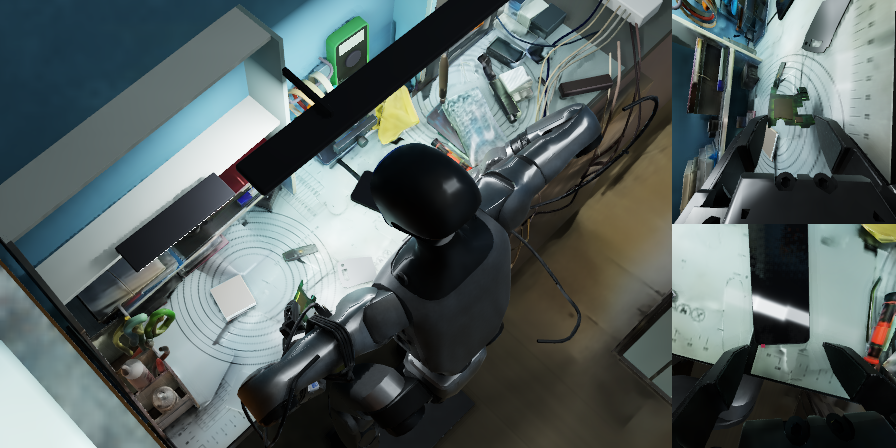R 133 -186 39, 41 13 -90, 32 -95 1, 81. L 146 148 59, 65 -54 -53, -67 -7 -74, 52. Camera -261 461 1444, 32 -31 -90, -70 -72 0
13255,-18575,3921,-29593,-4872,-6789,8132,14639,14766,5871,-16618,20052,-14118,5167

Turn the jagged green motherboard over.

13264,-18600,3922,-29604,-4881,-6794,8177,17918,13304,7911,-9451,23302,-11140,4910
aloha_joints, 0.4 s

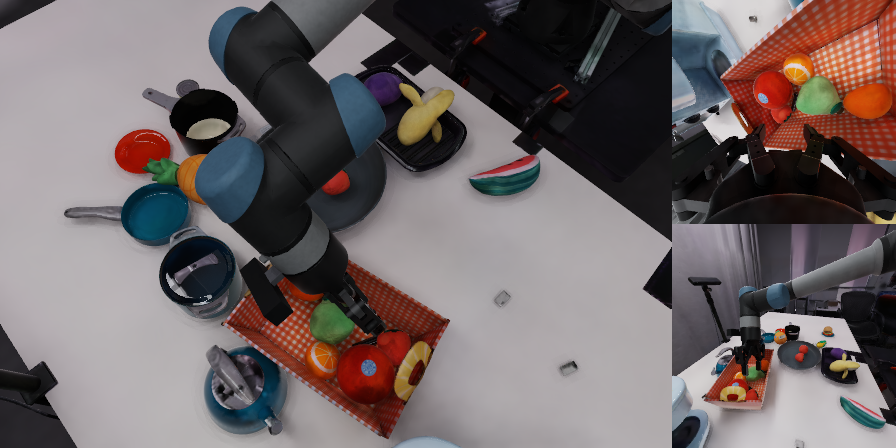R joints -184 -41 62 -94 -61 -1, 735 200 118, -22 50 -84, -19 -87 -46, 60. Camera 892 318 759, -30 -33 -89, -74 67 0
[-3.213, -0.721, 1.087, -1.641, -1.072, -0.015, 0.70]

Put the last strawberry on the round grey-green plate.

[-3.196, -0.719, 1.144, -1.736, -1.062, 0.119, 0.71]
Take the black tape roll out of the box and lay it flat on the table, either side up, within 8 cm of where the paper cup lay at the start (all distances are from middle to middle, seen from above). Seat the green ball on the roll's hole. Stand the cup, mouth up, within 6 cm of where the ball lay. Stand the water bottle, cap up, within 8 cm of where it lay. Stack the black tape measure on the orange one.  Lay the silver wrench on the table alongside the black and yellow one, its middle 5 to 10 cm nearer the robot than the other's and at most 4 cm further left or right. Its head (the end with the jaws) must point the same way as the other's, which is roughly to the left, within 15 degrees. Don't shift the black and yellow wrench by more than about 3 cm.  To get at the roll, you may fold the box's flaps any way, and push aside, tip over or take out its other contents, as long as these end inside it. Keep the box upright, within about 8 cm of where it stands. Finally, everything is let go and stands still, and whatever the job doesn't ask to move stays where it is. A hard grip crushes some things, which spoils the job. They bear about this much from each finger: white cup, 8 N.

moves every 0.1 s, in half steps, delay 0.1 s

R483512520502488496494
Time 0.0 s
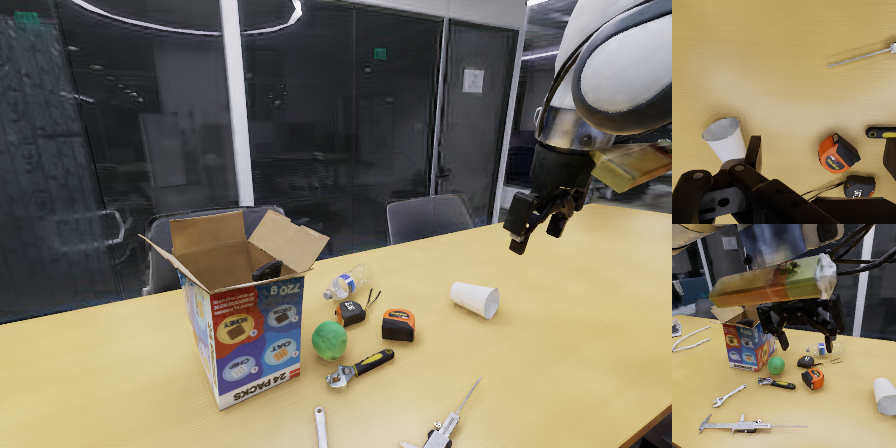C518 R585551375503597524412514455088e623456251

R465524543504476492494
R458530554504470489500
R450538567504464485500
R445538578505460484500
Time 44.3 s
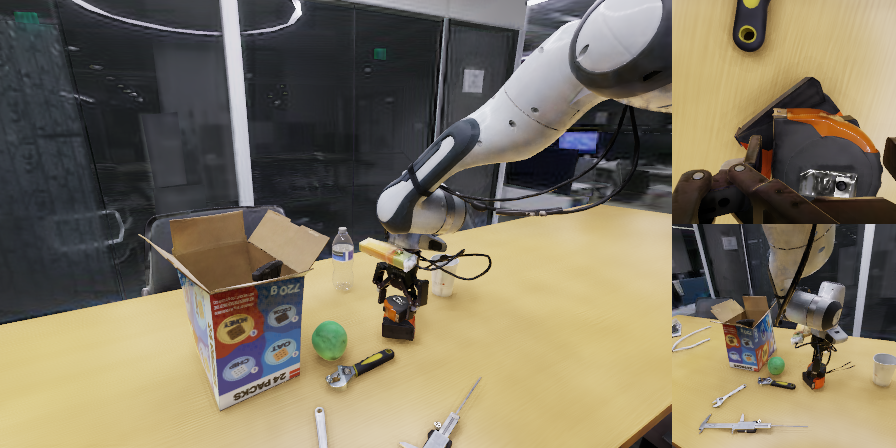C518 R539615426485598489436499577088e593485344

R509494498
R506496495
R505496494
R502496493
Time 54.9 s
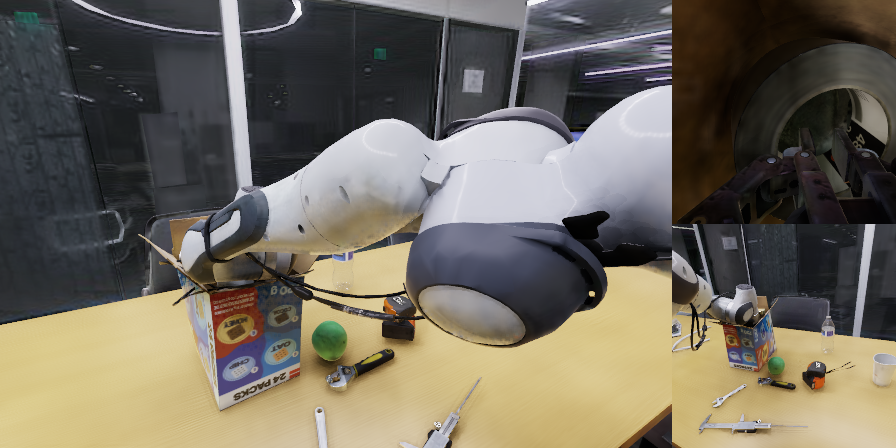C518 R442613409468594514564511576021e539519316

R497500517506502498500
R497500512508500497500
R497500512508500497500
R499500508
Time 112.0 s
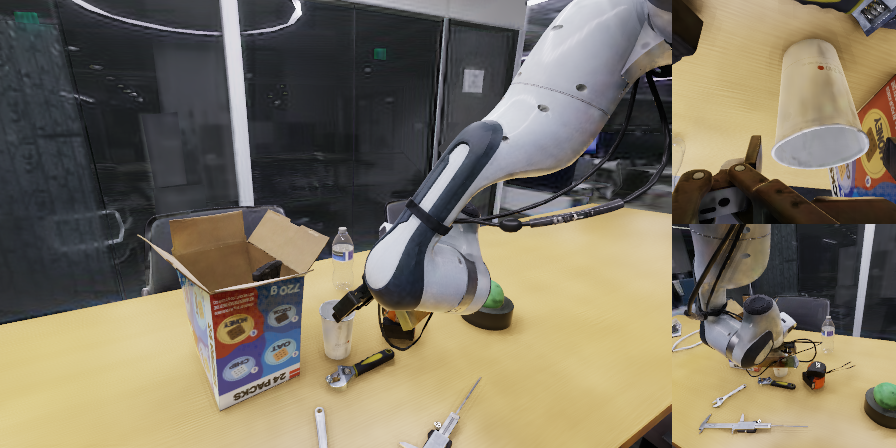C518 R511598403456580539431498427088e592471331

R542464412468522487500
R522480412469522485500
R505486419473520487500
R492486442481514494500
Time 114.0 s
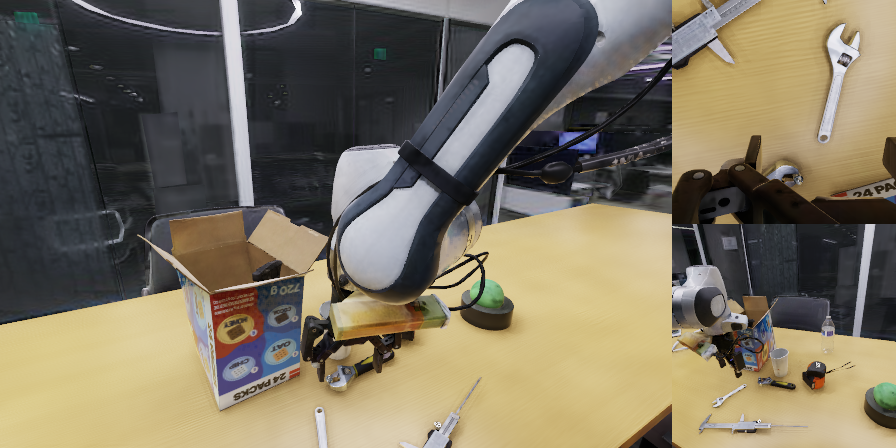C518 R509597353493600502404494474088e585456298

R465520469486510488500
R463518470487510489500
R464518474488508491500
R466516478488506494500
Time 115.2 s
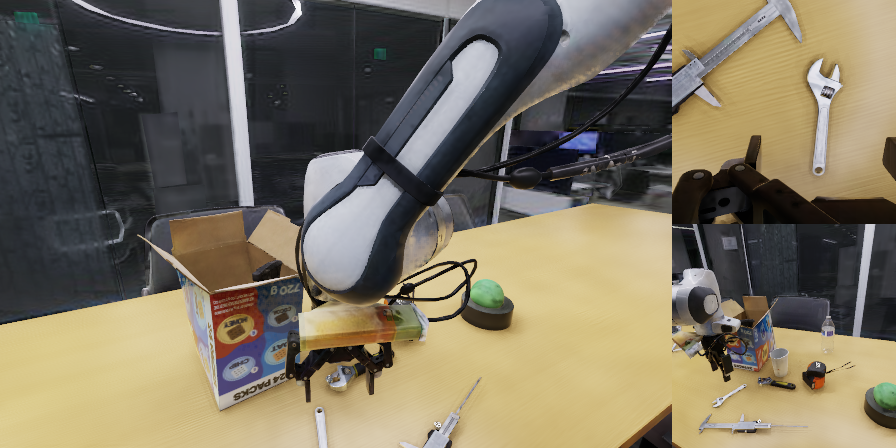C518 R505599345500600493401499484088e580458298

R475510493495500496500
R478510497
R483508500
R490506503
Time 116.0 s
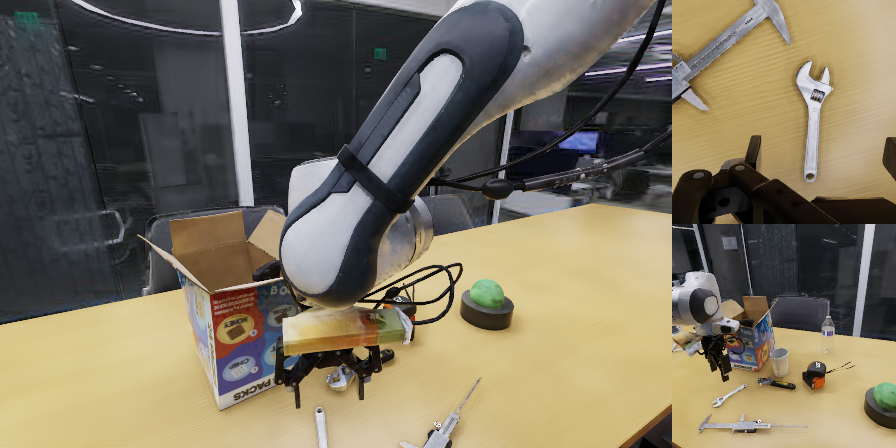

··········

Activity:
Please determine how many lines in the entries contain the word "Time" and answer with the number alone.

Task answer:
7